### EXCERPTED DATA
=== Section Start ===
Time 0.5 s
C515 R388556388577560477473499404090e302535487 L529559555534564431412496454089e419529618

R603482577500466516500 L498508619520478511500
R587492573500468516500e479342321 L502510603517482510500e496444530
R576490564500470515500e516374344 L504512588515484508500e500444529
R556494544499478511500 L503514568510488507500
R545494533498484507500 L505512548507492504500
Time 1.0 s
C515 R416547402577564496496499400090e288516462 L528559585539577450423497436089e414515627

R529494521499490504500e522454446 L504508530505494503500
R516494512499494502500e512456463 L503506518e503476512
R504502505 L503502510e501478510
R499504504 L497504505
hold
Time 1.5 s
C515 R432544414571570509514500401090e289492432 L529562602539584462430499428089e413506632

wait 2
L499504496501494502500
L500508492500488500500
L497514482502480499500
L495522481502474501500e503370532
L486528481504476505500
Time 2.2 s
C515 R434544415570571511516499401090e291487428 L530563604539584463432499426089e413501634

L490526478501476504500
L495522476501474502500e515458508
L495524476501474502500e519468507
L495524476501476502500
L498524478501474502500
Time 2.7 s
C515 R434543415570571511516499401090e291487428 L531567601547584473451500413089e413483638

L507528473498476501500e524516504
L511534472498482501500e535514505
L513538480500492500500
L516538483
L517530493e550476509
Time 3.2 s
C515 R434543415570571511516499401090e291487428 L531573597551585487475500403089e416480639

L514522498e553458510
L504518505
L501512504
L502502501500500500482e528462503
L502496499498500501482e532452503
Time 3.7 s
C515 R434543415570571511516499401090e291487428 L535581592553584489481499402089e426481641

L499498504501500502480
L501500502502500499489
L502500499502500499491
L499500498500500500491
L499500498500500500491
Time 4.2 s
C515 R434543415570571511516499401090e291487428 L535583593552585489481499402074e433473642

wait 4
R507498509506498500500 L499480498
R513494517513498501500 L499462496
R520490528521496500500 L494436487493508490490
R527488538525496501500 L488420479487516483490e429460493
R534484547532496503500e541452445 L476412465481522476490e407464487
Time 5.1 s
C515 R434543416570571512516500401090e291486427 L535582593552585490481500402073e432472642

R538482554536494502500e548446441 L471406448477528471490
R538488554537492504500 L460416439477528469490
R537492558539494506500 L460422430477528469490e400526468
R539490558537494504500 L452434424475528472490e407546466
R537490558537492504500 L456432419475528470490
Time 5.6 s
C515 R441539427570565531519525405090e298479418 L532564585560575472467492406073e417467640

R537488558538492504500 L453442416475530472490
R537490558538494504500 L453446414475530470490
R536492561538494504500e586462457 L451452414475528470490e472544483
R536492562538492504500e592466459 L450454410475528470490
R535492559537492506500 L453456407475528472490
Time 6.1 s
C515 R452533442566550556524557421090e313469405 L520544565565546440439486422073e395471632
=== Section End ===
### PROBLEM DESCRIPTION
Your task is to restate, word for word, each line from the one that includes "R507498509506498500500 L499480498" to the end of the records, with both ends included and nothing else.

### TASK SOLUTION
R507498509506498500500 L499480498
R513494517513498501500 L499462496
R520490528521496500500 L494436487493508490490
R527488538525496501500 L488420479487516483490e429460493
R534484547532496503500e541452445 L476412465481522476490e407464487
Time 5.1 s
C515 R434543416570571512516500401090e291486427 L535582593552585490481500402073e432472642

R538482554536494502500e548446441 L471406448477528471490
R538488554537492504500 L460416439477528469490
R537492558539494506500 L460422430477528469490e400526468
R539490558537494504500 L452434424475528472490e407546466
R537490558537492504500 L456432419475528470490
Time 5.6 s
C515 R441539427570565531519525405090e298479418 L532564585560575472467492406073e417467640

R537488558538492504500 L453442416475530472490
R537490558538494504500 L453446414475530470490
R536492561538494504500e586462457 L451452414475528470490e472544483
R536492562538492504500e592466459 L450454410475528470490
R535492559537492506500 L453456407475528472490
Time 6.1 s
C515 R452533442566550556524557421090e313469405 L520544565565546440439486422073e395471632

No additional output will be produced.